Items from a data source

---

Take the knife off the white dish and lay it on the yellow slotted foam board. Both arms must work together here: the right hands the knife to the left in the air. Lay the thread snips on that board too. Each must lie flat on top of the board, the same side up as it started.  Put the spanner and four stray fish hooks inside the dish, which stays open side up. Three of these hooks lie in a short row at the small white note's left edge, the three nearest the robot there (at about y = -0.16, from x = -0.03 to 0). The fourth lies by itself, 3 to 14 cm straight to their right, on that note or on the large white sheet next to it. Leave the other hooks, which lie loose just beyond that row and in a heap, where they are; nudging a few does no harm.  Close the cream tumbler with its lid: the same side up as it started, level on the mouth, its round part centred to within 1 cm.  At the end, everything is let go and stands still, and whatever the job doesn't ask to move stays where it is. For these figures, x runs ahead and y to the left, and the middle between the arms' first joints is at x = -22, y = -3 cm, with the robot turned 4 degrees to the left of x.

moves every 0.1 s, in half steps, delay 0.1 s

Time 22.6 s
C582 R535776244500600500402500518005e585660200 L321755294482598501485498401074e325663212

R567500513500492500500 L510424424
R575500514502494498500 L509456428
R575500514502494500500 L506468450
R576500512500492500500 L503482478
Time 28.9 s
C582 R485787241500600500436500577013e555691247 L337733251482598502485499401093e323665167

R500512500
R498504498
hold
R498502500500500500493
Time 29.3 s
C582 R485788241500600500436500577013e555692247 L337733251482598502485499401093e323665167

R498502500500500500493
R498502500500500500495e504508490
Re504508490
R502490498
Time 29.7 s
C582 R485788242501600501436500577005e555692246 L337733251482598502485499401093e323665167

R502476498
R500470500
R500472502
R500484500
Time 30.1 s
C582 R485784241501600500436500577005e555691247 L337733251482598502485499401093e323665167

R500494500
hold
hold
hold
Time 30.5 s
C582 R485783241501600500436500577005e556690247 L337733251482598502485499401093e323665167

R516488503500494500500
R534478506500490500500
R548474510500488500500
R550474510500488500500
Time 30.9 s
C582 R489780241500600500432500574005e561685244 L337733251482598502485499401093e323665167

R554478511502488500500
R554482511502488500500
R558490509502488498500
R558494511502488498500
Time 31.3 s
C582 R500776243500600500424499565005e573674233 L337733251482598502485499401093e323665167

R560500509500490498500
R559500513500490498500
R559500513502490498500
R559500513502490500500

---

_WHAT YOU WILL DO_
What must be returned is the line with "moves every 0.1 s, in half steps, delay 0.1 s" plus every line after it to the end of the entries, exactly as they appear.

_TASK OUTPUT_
moves every 0.1 s, in half steps, delay 0.1 s

Time 22.6 s
C582 R535776244500600500402500518005e585660200 L321755294482598501485498401074e325663212

R567500513500492500500 L510424424
R575500514502494498500 L509456428
R575500514502494500500 L506468450
R576500512500492500500 L503482478
Time 28.9 s
C582 R485787241500600500436500577013e555691247 L337733251482598502485499401093e323665167

R500512500
R498504498
hold
R498502500500500500493
Time 29.3 s
C582 R485788241500600500436500577013e555692247 L337733251482598502485499401093e323665167

R498502500500500500493
R498502500500500500495e504508490
Re504508490
R502490498
Time 29.7 s
C582 R485788242501600501436500577005e555692246 L337733251482598502485499401093e323665167

R502476498
R500470500
R500472502
R500484500
Time 30.1 s
C582 R485784241501600500436500577005e555691247 L337733251482598502485499401093e323665167

R500494500
hold
hold
hold
Time 30.5 s
C582 R485783241501600500436500577005e556690247 L337733251482598502485499401093e323665167

R516488503500494500500
R534478506500490500500
R548474510500488500500
R550474510500488500500
Time 30.9 s
C582 R489780241500600500432500574005e561685244 L337733251482598502485499401093e323665167

R554478511502488500500
R554482511502488500500
R558490509502488498500
R558494511502488498500
Time 31.3 s
C582 R500776243500600500424499565005e573674233 L337733251482598502485499401093e323665167

R560500509500490498500
R559500513500490498500
R559500513502490498500
R559500513502490500500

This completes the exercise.